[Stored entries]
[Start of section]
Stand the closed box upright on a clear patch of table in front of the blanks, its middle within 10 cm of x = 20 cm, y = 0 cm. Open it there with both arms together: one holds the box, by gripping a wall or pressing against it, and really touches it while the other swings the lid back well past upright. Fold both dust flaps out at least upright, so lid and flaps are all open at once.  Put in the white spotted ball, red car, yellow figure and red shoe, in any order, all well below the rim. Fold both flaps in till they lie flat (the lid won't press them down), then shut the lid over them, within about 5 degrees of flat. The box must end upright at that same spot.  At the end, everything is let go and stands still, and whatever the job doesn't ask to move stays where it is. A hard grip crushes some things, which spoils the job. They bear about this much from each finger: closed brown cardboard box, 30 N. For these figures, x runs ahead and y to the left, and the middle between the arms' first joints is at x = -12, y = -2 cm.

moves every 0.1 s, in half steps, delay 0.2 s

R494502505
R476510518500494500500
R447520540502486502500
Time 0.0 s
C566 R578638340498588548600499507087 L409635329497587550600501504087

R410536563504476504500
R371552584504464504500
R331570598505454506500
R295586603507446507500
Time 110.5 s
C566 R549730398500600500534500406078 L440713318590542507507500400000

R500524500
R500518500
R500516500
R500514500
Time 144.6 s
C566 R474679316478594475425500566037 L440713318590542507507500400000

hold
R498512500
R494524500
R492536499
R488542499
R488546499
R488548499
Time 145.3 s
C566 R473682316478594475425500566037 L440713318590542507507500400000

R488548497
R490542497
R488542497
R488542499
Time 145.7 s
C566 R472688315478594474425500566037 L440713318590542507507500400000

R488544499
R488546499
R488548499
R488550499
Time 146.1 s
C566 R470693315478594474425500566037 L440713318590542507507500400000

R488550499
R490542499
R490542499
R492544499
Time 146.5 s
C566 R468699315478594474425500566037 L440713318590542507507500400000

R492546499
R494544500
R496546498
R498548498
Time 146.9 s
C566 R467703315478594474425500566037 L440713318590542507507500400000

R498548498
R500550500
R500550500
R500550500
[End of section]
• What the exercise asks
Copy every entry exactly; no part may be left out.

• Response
Stand the closed box upright on a clear patch of table in front of the blanks, its middle within 10 cm of x = 20 cm, y = 0 cm. Open it there with both arms together: one holds the box, by gripping a wall or pressing against it, and really touches it while the other swings the lid back well past upright. Fold both dust flaps out at least upright, so lid and flaps are all open at once.  Put in the white spotted ball, red car, yellow figure and red shoe, in any order, all well below the rim. Fold both flaps in till they lie flat (the lid won't press them down), then shut the lid over them, within about 5 degrees of flat. The box must end upright at that same spot.  At the end, everything is let go and stands still, and whatever the job doesn't ask to move stays where it is. A hard grip crushes some things, which spoils the job. They bear about this much from each finger: closed brown cardboard box, 30 N. For these figures, x runs ahead and y to the left, and the middle between the arms' first joints is at x = -12, y = -2 cm.

moves every 0.1 s, in half steps, delay 0.2 s

R494502505
R476510518500494500500
R447520540502486502500
Time 0.0 s
C566 R578638340498588548600499507087 L409635329497587550600501504087

R410536563504476504500
R371552584504464504500
R331570598505454506500
R295586603507446507500
Time 110.5 s
C566 R549730398500600500534500406078 L440713318590542507507500400000

R500524500
R500518500
R500516500
R500514500
Time 144.6 s
C566 R474679316478594475425500566037 L440713318590542507507500400000

hold
R498512500
R494524500
R492536499
R488542499
R488546499
R488548499
Time 145.3 s
C566 R473682316478594475425500566037 L440713318590542507507500400000

R488548497
R490542497
R488542497
R488542499
Time 145.7 s
C566 R472688315478594474425500566037 L440713318590542507507500400000

R488544499
R488546499
R488548499
R488550499
Time 146.1 s
C566 R470693315478594474425500566037 L440713318590542507507500400000

R488550499
R490542499
R490542499
R492544499
Time 146.5 s
C566 R468699315478594474425500566037 L440713318590542507507500400000

R492546499
R494544500
R496546498
R498548498
Time 146.9 s
C566 R467703315478594474425500566037 L440713318590542507507500400000

R498548498
R500550500
R500550500
R500550500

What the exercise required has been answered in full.